In Burghausen, we established new protective measures for the stormwater sewer system in the period under review: to avoid substance discharge into the stormwater sewer, special mats are now available for gullies and manhole covers. The aim is to prevent substances such as petrol, hydraulic fluid or products from plants from running into the stormwater sewer via the road drainage system in the event of an accident involving substance escapes.

The process water used at Nünchritz comes from on-site wells (2016: 4,059,847m3, 2015: 4,291,069 m3). Drinking water accounts for less than 1 percent of our total water use at this site.

We built a new culvert at the Nünchritz site in 2015, because the two existing water supply lines are already 50 and 80 years old. The process water needed for production is extracted from wells on the left side of the Elbe river and conveyed underneath the Elbe and into the site. The new culvert did not alter water use; the well water flow rate averages at around 500 m3 per hour. The water is primarily used for cooling plants; wastewater passes through the treatment plant and back to the Elbe.

“Save Wastewater and Make a Profit” was the title of a special Employee Suggestion Program initiative that took place at the Nünchritz site from December 2014 to September 2015. The purpose of the initiative was to encourage employees to develop ideas for conserving and recycling water in production, thereby raising their general awareness for reducing wastewater. In the course of the initiative, wastewater in the central wastewater treatment plant at Nünchritz went down by some 5 percent. Since 2010, specific water use at Nünchritz has halved, even though wastewater volumes rose overall due to polysilicon production expansion.

Despite higher purity requirements, we have conserved water in production at Siltronic, e.g. by using circulation water in processes with lower purity requirements, letting the purification bath stand for longer, and reusing concentrate from reverse osmosis for mechanical processes (such as air scrubbers, lapping and wire-sawing). Siltronic has saved around 39 percent water at its Portland, USA, site since 2013, for example. We monitor the use of ultrapure water in wafer production; Siltronic achieves a water-recycling rate of up to 45 percent.

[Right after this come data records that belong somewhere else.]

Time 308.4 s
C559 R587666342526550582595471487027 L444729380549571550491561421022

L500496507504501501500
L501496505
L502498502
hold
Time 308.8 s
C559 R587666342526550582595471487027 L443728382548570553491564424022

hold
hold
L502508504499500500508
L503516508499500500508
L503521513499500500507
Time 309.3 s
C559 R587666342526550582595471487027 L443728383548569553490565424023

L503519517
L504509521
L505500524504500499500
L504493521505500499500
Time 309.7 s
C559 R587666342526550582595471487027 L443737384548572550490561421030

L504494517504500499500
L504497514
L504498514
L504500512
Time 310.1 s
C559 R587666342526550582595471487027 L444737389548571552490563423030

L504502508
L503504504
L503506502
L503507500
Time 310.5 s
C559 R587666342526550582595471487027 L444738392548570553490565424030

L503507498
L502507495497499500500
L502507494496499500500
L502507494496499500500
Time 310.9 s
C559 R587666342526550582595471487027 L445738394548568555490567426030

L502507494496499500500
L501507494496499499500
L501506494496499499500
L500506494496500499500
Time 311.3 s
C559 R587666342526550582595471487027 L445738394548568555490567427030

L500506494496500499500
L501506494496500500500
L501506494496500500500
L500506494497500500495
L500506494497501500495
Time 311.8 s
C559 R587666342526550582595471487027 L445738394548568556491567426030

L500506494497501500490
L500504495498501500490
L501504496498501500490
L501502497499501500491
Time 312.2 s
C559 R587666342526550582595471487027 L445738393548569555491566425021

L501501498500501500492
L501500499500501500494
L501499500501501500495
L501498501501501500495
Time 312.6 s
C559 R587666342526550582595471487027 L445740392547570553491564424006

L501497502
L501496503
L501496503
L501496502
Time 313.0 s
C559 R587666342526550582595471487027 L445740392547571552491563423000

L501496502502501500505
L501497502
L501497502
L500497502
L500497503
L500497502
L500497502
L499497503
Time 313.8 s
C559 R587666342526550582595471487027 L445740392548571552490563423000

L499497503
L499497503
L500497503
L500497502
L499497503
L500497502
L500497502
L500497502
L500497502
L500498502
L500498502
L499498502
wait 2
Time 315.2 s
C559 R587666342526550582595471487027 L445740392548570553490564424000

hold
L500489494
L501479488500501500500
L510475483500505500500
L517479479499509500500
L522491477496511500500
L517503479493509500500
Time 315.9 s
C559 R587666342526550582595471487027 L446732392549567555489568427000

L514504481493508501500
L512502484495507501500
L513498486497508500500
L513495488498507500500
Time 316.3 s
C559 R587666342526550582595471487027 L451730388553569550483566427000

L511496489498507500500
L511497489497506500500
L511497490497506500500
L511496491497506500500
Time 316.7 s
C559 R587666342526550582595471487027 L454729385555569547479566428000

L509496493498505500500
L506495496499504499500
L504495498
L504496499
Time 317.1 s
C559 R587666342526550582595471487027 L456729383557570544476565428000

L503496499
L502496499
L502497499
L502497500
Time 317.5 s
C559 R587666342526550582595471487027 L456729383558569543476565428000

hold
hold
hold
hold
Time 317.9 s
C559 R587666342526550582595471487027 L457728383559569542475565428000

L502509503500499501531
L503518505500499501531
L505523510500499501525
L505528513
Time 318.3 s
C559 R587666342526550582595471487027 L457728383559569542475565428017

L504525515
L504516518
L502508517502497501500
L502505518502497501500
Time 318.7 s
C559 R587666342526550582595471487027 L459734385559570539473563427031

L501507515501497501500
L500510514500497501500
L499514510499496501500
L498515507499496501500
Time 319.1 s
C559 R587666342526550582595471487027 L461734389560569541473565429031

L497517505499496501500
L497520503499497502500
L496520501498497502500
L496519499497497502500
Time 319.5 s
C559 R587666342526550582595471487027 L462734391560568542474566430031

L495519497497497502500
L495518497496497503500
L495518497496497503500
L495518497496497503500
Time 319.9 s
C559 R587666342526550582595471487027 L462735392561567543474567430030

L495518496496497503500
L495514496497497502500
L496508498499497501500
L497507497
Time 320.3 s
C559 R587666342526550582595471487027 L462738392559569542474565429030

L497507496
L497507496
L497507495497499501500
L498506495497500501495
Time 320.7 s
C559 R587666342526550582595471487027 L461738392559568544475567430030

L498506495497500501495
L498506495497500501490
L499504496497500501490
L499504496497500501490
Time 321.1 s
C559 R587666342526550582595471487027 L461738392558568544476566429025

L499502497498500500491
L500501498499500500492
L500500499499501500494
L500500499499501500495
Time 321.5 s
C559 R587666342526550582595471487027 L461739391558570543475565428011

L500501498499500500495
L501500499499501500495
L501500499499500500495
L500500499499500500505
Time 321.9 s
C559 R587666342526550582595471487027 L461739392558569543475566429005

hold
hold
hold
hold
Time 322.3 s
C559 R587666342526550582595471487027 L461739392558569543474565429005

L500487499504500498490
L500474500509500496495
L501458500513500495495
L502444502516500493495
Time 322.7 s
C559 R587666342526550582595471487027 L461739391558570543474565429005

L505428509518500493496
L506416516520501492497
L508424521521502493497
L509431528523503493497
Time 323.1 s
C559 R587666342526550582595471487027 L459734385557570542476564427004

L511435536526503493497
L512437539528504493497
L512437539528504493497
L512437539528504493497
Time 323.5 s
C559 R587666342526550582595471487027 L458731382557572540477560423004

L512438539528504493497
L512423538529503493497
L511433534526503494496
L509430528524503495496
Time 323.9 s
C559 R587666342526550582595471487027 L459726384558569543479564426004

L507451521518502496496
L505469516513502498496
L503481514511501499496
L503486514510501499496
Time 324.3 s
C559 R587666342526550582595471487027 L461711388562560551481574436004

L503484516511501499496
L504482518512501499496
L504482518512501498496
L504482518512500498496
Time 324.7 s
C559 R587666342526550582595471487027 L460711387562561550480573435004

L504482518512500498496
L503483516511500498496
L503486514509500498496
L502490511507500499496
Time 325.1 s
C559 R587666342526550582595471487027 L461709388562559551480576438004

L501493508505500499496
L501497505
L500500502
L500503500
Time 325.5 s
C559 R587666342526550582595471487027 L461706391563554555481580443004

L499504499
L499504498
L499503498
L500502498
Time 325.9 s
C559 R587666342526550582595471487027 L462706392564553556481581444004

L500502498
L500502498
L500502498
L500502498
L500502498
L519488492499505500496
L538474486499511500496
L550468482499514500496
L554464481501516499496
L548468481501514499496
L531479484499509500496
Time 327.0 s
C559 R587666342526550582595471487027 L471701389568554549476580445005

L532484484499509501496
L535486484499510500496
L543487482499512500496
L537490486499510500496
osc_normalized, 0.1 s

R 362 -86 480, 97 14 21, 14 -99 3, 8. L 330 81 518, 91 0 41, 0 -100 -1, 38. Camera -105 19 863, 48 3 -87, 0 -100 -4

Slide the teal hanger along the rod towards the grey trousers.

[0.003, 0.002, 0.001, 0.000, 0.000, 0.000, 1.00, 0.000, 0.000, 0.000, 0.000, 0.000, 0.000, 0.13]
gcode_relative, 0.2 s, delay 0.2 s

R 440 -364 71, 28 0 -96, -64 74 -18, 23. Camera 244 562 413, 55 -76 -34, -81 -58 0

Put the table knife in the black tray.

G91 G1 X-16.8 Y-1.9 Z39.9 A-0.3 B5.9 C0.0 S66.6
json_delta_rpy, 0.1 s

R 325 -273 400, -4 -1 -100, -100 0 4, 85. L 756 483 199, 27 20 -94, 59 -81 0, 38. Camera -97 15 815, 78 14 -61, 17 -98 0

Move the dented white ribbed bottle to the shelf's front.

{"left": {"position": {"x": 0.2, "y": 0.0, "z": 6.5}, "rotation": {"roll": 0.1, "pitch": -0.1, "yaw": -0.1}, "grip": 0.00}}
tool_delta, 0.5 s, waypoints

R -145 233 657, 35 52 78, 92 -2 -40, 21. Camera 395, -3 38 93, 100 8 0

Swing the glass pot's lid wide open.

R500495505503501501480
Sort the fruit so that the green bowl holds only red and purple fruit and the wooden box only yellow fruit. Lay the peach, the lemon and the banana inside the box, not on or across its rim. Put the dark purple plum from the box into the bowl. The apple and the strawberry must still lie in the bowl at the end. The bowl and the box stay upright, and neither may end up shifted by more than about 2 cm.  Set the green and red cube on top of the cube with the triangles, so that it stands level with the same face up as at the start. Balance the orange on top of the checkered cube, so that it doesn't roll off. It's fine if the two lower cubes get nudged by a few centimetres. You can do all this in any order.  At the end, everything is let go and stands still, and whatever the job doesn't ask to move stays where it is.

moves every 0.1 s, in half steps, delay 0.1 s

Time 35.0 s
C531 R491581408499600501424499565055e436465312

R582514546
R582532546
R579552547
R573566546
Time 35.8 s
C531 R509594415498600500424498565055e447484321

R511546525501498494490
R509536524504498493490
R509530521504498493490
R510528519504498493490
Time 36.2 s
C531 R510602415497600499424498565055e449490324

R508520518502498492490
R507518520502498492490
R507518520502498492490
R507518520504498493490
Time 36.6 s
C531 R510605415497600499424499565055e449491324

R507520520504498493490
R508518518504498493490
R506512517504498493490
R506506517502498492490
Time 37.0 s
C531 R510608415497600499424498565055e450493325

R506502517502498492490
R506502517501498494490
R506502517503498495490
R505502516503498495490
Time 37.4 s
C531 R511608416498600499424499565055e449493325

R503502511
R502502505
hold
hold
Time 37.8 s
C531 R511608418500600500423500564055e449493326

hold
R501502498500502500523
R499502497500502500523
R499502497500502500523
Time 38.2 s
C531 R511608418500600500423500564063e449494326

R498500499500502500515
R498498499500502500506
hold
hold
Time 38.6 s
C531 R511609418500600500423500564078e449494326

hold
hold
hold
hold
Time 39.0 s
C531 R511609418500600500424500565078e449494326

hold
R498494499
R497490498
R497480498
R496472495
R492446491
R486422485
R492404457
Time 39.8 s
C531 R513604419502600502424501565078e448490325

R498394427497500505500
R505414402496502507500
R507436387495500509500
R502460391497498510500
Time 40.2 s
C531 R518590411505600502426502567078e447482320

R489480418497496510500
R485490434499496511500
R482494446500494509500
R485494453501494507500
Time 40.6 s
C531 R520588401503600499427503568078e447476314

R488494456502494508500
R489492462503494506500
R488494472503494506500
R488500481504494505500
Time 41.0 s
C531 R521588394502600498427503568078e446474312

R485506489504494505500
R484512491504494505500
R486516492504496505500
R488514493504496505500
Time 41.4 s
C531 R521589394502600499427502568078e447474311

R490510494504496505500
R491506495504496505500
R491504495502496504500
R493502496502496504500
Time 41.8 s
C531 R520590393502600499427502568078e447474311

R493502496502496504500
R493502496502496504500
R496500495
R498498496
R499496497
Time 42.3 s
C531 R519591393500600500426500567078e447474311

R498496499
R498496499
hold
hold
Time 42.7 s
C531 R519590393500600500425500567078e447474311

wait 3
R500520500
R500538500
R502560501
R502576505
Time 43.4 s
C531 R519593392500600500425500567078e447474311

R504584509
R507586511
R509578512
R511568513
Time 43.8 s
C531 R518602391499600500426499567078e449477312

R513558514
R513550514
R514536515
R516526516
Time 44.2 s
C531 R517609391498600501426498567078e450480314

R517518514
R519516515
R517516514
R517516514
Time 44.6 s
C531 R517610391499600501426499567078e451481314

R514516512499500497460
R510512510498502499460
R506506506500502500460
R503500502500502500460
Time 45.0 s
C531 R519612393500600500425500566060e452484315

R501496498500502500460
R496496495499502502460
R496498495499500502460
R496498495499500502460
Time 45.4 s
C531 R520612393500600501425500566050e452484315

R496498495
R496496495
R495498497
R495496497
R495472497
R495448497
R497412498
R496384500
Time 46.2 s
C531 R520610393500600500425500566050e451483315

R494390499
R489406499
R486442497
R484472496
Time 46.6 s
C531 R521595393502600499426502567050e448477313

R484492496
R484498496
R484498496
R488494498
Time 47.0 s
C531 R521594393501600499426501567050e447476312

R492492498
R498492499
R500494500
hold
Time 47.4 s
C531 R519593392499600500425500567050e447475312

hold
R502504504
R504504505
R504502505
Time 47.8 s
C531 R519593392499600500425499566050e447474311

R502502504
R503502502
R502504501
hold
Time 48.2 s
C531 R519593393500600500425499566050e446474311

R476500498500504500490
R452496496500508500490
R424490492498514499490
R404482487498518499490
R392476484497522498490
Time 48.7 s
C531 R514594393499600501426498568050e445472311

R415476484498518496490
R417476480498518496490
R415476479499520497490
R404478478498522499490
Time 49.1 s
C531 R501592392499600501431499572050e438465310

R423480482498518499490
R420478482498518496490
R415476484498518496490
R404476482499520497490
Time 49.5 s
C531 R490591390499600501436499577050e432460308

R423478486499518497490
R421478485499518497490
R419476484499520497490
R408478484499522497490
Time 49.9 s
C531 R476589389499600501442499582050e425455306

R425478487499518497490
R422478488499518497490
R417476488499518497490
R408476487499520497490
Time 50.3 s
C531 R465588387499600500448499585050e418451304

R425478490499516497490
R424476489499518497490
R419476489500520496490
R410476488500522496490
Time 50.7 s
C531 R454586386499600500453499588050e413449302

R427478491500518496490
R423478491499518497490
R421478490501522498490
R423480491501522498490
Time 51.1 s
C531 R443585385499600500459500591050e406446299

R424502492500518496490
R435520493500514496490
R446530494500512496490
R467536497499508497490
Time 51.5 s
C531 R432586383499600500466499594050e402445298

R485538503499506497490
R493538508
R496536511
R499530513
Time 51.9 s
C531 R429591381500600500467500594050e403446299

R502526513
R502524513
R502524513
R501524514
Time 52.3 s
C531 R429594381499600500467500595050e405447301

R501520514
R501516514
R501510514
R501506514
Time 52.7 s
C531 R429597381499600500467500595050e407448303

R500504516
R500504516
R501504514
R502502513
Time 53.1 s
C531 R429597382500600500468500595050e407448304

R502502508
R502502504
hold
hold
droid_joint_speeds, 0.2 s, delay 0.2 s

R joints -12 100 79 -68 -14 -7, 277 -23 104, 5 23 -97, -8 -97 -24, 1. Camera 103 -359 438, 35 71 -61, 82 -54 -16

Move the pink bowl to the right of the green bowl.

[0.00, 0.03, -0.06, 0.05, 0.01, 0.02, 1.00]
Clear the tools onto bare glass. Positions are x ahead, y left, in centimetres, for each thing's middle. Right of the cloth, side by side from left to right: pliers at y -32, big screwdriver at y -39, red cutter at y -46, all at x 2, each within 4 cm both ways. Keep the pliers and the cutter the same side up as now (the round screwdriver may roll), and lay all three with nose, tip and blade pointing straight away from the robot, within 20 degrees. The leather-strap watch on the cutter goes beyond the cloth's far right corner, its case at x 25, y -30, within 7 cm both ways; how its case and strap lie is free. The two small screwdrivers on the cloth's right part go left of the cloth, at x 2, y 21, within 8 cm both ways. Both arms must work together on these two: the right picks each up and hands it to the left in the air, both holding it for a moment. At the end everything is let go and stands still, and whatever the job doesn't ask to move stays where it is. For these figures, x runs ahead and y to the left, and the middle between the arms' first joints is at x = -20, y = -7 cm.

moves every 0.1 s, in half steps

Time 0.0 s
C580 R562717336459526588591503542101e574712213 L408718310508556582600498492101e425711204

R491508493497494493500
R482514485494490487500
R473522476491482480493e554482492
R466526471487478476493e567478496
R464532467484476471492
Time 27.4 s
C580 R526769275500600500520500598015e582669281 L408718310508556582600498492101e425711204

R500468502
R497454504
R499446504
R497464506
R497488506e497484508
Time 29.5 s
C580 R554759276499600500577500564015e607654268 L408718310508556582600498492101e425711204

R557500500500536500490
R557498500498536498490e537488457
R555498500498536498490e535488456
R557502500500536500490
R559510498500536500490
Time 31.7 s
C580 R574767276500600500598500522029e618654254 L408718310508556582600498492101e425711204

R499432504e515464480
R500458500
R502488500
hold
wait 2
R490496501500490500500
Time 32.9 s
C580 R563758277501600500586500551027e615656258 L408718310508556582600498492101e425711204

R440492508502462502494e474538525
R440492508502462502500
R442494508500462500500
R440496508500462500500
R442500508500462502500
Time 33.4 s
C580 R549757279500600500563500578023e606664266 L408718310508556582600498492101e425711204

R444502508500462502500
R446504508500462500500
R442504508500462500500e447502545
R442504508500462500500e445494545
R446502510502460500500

The town of Freiberg obtains its water from the Lichtenberg Dam. The Siltronic site there uses the surface water from the dam for cooling crystal pulling facilities. It is furthermore purified into hyperpure water for wafer production. Surface water from the man-made Kohlbach ditch is now only carried to the site for the emergency cooling of the crystal pulling facilities. In connection with the construction of the new pulling hall, the Freiberg site gained a rain retention basin with an emergency function. In an emergency, polluted wastewater can be separated into a basin made of reinforced concrete. The new plant construction makes the site’s drainage system state of the art and contributes to further reducing the risk of pollution of the Münzbach and Mulde rivers in the case of an accident.

Chemical Oxygen Demand (COD)
COD is a measure of wastewater contamination. This parameter defines the amount of oxygen necessary to fully oxidize all organic material in wastewater.
Adsorbable Organic Halogen Compounds (AOX)
AOX is a parameter used in chemical analytics to assess water and involves calculating the total organic halogens adsorbable on activated carbon. Halogens include compounds of chlorine, bromine and iodine.
Hyperpure polycrystalline silicon from WACKER POLYSILICON is used for manufacturing wafers for the electronics and solar industries. To produce it, metallurgical-grade silicon is converted into liquid trichlorosilane, highly distilled and deposited in hyperpure form at 1,000 °C.
General term used to describe compounds of organic molecules and silicon. According to their areas of application, silicones can be classified as fluids, resins or rubber grades. Silicones are characterized by a myriad of outstanding properties. Typical areas of application include construction, the electrical and electronics industries, shipping and transportation, textiles and paper coatings.